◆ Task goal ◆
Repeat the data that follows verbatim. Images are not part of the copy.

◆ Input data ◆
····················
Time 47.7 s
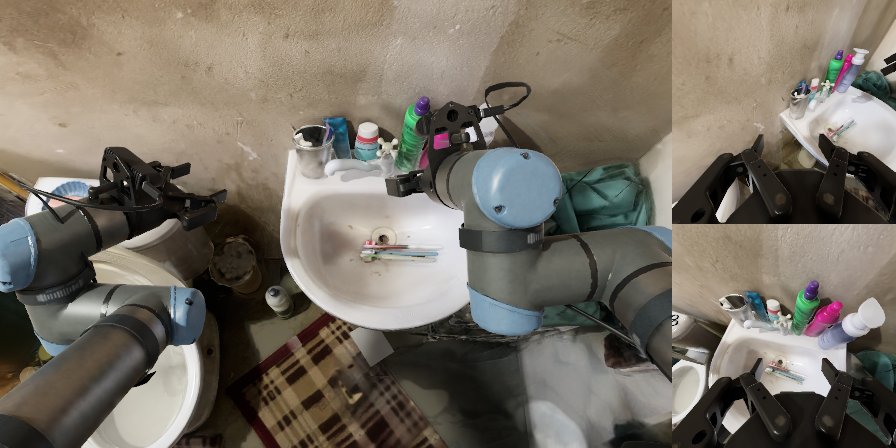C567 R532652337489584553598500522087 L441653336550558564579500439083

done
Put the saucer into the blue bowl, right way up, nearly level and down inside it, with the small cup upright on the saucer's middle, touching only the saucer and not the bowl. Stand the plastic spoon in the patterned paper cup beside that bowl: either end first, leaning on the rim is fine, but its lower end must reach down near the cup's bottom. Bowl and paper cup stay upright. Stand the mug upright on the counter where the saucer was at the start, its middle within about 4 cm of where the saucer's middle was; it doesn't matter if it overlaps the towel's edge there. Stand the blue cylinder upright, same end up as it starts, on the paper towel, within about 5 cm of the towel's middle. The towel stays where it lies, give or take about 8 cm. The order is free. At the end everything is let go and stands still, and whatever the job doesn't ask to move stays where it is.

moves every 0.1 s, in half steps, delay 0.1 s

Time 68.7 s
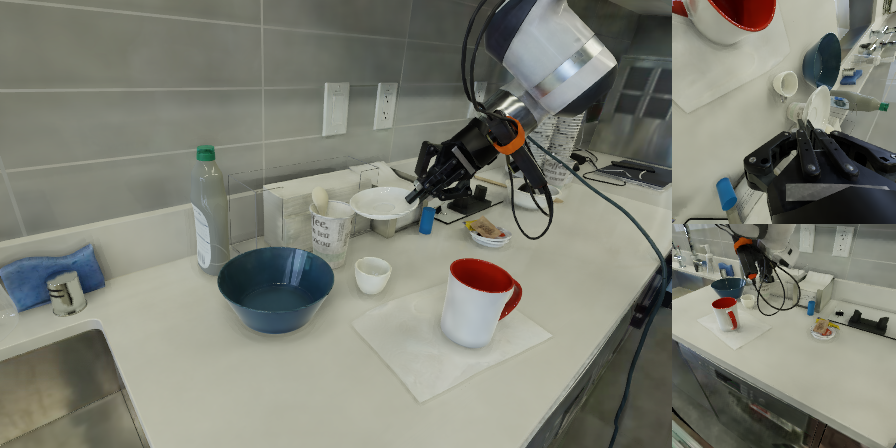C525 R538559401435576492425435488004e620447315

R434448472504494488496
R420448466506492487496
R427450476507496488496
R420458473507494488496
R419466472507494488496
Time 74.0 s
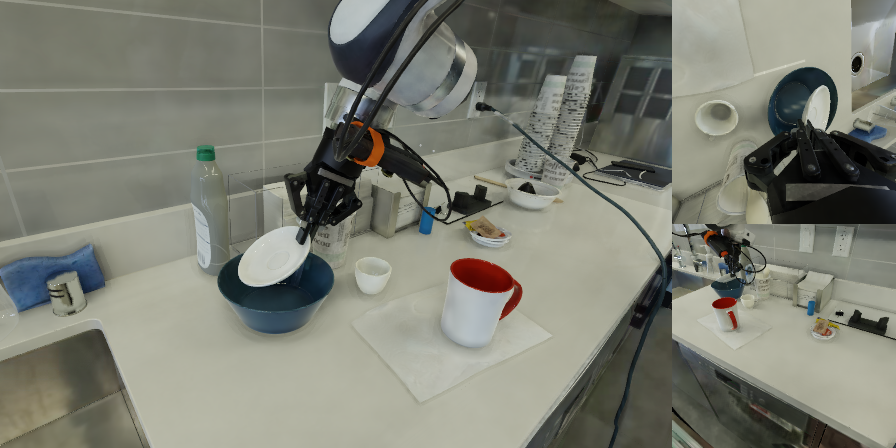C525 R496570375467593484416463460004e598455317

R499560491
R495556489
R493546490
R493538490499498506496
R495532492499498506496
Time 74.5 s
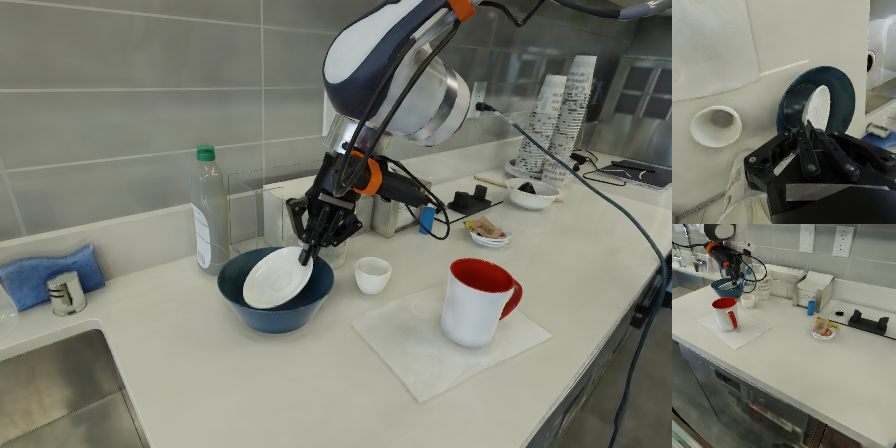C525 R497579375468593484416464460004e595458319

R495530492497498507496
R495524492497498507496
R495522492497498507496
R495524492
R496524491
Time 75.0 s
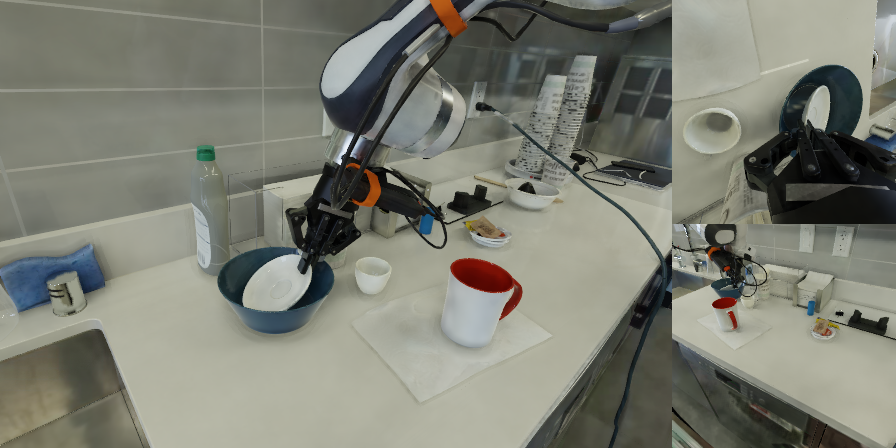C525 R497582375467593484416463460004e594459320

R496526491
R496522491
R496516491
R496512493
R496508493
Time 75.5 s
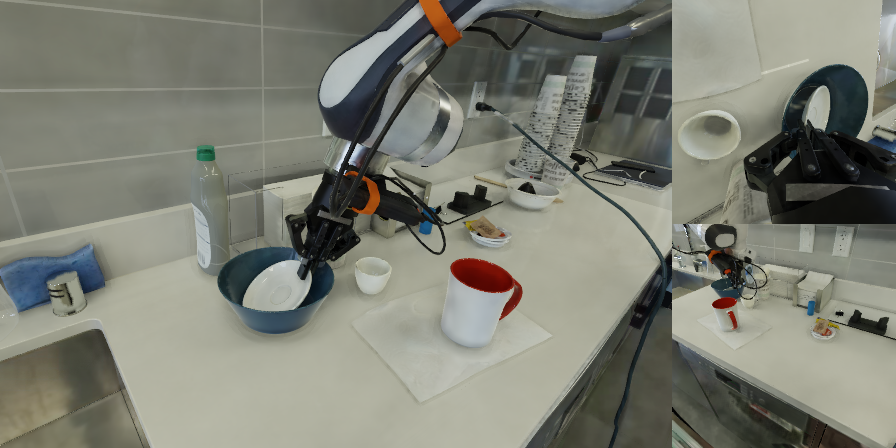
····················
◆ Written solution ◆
Time 47.7 s
C567 R532652337489584553598500522087 L441653336550558564579500439083

done
Put the saucer into the blue bowl, right way up, nearly level and down inside it, with the small cup upright on the saucer's middle, touching only the saucer and not the bowl. Stand the plastic spoon in the patterned paper cup beside that bowl: either end first, leaning on the rim is fine, but its lower end must reach down near the cup's bottom. Bowl and paper cup stay upright. Stand the mug upright on the counter where the saucer was at the start, its middle within about 4 cm of where the saucer's middle was; it doesn't matter if it overlaps the towel's edge there. Stand the blue cylinder upright, same end up as it starts, on the paper towel, within about 5 cm of the towel's middle. The towel stays where it lies, give or take about 8 cm. The order is free. At the end everything is let go and stands still, and whatever the job doesn't ask to move stays where it is.

moves every 0.1 s, in half steps, delay 0.1 s

Time 68.7 s
C525 R538559401435576492425435488004e620447315

R434448472504494488496
R420448466506492487496
R427450476507496488496
R420458473507494488496
R419466472507494488496
Time 74.0 s
C525 R496570375467593484416463460004e598455317

R499560491
R495556489
R493546490
R493538490499498506496
R495532492499498506496
Time 74.5 s
C525 R497579375468593484416464460004e595458319

R495530492497498507496
R495524492497498507496
R495522492497498507496
R495524492
R496524491
Time 75.0 s
C525 R497582375467593484416463460004e594459320

R496526491
R496522491
R496516491
R496512493
R496508493
Time 75.5 s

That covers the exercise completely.